We had received some questions on Quadratic equations, But I wasnt able to do one. Here it goes:
Let $a,b$ be natural numbers $a>1$. Also, $p$ is a prime number. If $ax^2+bx+c=p$ for 2 distinct integral values of $x$. Then the number of integral roots of the equation $ax^2+bx+c=2p$ is ? Well I know the answer is $0$, But I am not able to get it properly.
On
A plan for proving that the latter equation cannot have integer roots, so assuming contrariwise. I left small gaps on purpose.

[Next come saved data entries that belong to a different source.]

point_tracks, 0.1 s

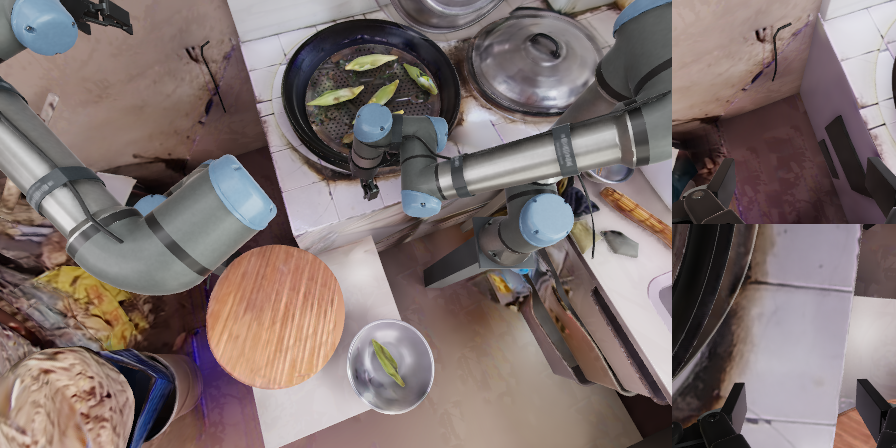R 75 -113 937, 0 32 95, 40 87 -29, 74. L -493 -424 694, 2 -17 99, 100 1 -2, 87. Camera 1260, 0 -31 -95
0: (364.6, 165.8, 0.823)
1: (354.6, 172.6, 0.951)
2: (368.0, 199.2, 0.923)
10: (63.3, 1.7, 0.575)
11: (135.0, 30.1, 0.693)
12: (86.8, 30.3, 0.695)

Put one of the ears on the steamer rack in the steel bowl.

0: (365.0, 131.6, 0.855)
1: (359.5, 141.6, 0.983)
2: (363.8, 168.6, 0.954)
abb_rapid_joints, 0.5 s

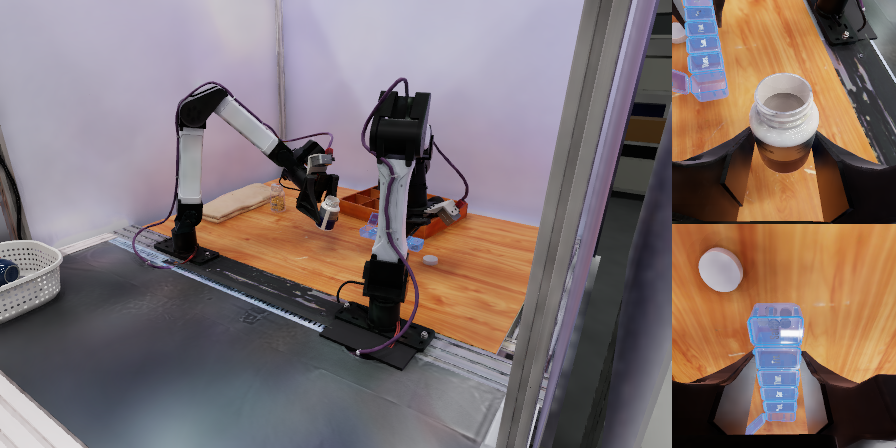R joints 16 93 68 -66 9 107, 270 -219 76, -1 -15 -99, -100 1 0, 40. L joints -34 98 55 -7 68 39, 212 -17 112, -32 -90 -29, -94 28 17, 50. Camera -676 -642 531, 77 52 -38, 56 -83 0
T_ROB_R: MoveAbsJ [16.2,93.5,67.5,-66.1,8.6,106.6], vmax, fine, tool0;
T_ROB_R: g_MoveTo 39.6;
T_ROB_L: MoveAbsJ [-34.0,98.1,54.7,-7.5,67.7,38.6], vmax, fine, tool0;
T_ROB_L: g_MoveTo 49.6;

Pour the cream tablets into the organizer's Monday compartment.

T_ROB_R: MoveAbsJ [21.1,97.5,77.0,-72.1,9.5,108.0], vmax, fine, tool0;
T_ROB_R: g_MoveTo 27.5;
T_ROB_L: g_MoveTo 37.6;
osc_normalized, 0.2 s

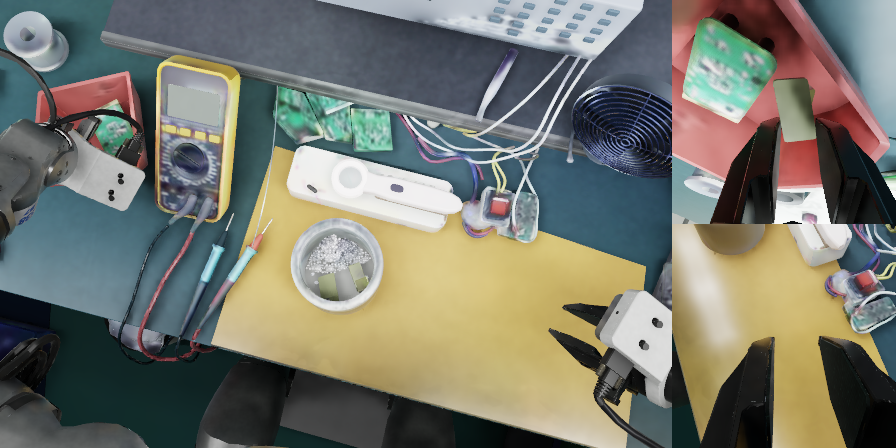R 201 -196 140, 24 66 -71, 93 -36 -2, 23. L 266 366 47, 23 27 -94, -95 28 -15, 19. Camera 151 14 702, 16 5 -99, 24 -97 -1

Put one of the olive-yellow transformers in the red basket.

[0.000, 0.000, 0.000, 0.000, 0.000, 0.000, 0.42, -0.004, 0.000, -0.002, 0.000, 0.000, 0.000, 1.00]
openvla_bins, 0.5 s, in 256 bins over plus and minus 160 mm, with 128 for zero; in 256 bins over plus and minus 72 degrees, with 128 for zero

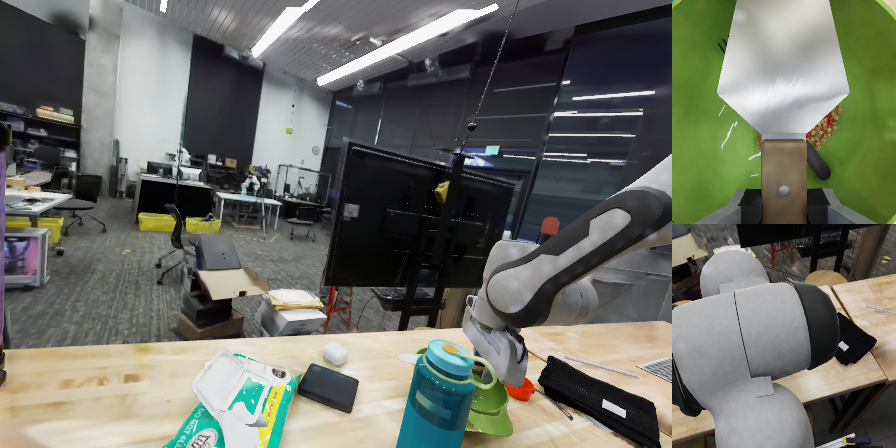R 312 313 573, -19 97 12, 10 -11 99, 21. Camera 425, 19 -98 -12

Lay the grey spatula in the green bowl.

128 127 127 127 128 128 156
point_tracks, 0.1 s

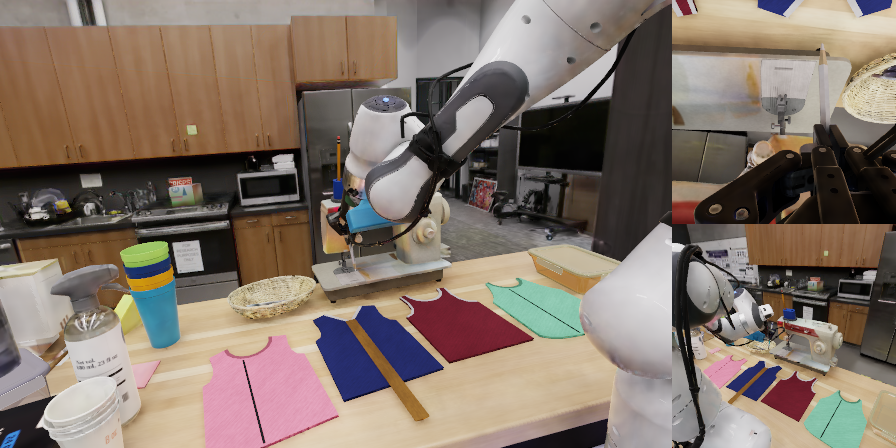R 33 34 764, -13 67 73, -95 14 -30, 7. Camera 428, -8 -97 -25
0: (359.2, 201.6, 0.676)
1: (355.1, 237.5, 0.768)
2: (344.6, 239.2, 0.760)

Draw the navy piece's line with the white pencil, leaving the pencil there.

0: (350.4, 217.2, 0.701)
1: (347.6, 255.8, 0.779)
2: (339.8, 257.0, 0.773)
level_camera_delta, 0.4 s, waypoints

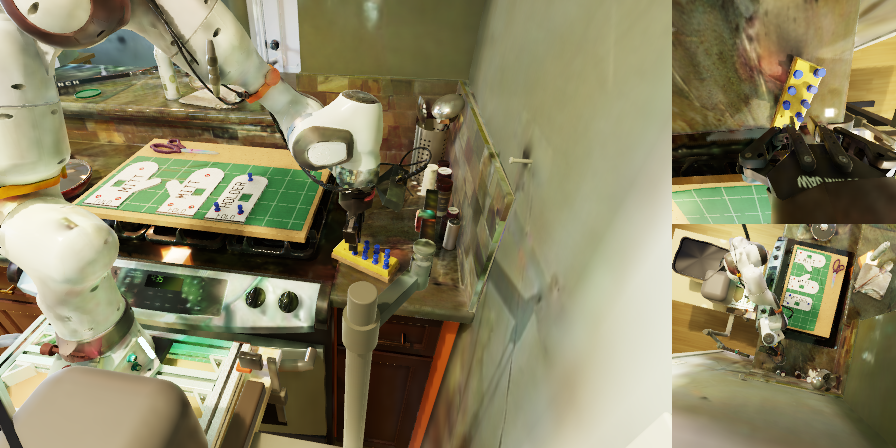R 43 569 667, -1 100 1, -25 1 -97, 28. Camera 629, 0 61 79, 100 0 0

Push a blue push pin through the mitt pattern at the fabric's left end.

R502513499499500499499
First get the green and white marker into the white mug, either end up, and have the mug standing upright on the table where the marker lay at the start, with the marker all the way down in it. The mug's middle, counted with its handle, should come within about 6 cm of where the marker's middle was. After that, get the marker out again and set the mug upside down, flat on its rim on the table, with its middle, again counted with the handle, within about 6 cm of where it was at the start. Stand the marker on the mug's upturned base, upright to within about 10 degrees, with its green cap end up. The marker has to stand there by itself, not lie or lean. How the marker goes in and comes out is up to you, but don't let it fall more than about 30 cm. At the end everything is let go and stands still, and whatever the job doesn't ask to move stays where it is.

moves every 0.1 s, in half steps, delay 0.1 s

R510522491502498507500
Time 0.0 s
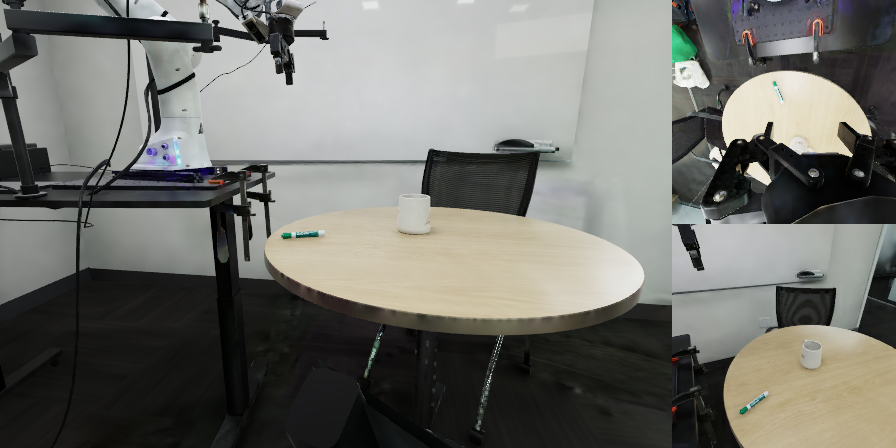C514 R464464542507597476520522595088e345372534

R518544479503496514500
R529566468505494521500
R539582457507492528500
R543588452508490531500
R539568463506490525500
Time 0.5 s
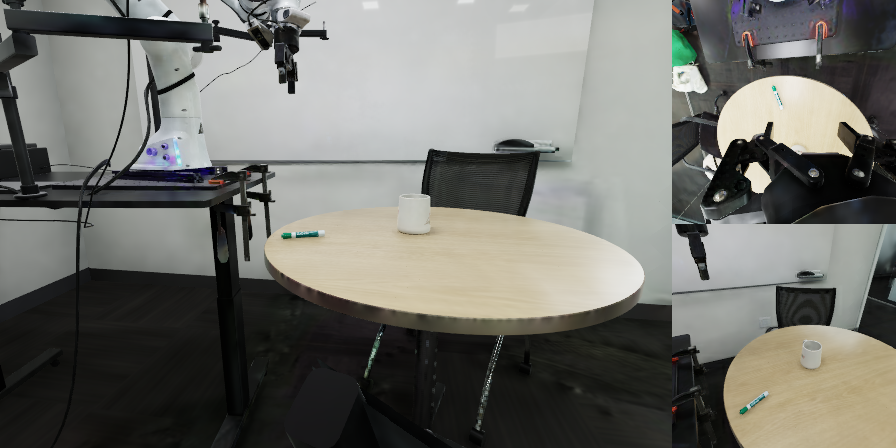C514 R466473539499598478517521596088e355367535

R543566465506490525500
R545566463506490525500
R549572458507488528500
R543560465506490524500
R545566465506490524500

Once you are convinced that $a$ divides $b$,$c-p$ and $c-2p$ and that $a=p$, replace $b$ by $p\bar{b}$ and $c-p$ by $p\bar{c}$. Then the equations become (if we divide $p$ out) $x^2+\bar{b}x+\bar{c}$ and $x^2+\bar{b}x+\bar{c}-1$. Then look at the discriminants of both equations: they are $\sqrt{\bar{b}^2-4\bar{c}}$ and $\sqrt{\bar{b}^2-4\bar{c}+4}$. Since the discriminants should be integer, the expressions under the root have to be squares: $\bar{b}^2-4\bar{c}=u^2$ and $\bar{b}^2-4\bar{c}+4 =v^2$ for some integers $u$ and $v$. Then we have that $v^2-u^2=4$. A little calculation shows that $u=0$ and $v=\pm 2$. But $u$ cannot be zero since otherwise the discriminant of the first equation is also zero and both roots of the first equation coincide.